Wednesday 13 August 2008 — This is 16 years old. Be careful.
Surfing blogs and the web in general, I often end up at the home page for a new project, and I need to figure out what it is. Too often, the information is not forthcoming. Sometimes, these pages are small open-source projects, where documentation is a clear weak point, and the page will be mostly detailed news items intended for those familiar with the project. I can cut these pages some slack. They should do a better job advocating their work to new users, but I understand how it is that they don’t.
Odd, though, that Fire Eagle, Yahoo’s latest Web 2.0 gizmo, falls into the same sandtrap. It has a very nicely designed page, but again, I don’t know what it does.
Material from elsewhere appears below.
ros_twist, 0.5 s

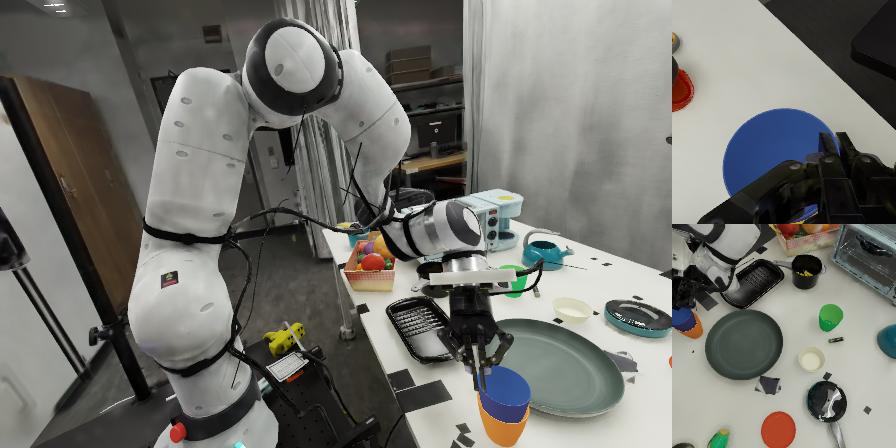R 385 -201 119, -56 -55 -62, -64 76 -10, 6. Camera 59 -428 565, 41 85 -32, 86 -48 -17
When I arrived at the home page, I saw “Take your location to the web!”. What does that mean? Is this a hyper-local advertising service? A way for municipalities to promote local events? The next text I read on the page says, “Update anywhere: send updates from your phone”. Update what? Here I am trying to learn about their service, and I already feel behind the times and out of touch with the cool kids.
Clicking the Join button takes me to a page that starts,
Fire Eagle looks after information about your location. You can use web sites and applications to update your location, and then use that information all over the Internet.
OK, now I think I get it. Other than the odd “looks after information” verb, I’m beginning to see that this a service that tracks where you are physically, and provides that information to other applications so that they can use that location information to enrich their offerings. Why didn’t they just say so?
Comments
I think FireEagle is too cool for Yahoo as well as indicated by their need to put a logo in the lower right of the front page that says "This is Yahoo!".
I was always taught that a basic job of a creator is to be able to crisply define your creation in a way that people can understand: the elevator pitch.